##### Statistics for Big Data For Dummies

For a dataset that consists of observations taken at different points in time (that is, time series data), it's important to determine whether or not the observations are correlated with each other. This is because many techniques for modeling time series data are based on the assumption that the data is uncorrelated with each other (independent).

One graphical technique you can use to see whether the data is uncorrelated with each other is the autocorrelation function. The autocorrelation function shows the correlation between observations in a time series with different lags. For example, the correlation between observations with lag 1 refers to the correlation between each individual observation and its previous value.

This figure shows the autocorrelation function for ExxonMobil's daily returns in 2013.
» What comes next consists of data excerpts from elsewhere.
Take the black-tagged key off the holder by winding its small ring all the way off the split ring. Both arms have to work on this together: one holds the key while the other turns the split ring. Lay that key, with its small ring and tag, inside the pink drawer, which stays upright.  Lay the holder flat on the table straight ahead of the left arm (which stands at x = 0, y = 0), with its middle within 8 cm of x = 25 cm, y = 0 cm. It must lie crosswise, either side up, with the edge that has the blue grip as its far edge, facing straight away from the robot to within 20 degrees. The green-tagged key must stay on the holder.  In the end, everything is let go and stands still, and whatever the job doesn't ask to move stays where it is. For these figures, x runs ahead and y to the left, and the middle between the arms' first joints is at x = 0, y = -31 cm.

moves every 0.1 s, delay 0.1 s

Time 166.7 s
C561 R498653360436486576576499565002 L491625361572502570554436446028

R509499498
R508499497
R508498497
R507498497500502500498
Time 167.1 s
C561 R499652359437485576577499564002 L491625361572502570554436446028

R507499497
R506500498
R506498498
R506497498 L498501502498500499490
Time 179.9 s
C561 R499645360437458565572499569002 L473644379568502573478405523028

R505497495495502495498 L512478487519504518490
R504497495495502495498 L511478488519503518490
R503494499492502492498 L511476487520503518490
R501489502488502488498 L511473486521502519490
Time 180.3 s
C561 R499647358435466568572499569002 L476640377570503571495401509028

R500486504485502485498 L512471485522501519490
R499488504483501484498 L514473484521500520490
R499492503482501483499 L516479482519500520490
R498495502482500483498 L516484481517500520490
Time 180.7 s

Autocorrelation function of daily returns to ExxonMobil stock in 2013.

Each "spike" in the autocorrelation function represents the correlation between observations with a given lag.

The autocorrelation with lag 0 always equals 1, because this represents the correlations of the observations with themselves.

On the graph, the dashed lines represent the lower and upper limits of a confidence interval. If a spike rises above the upper limit of the confidence interval or falls below the lower limit of the confidence interval, that shows that the correlation for that lag isn't 0. This is evidence against the independence of the elements in a dataset.

In this case, there is only one statistically significant spike (at lag 8). This spike shows that the ExxonMobil returns may be independent. A more formal statistical test would show whether that is true or not.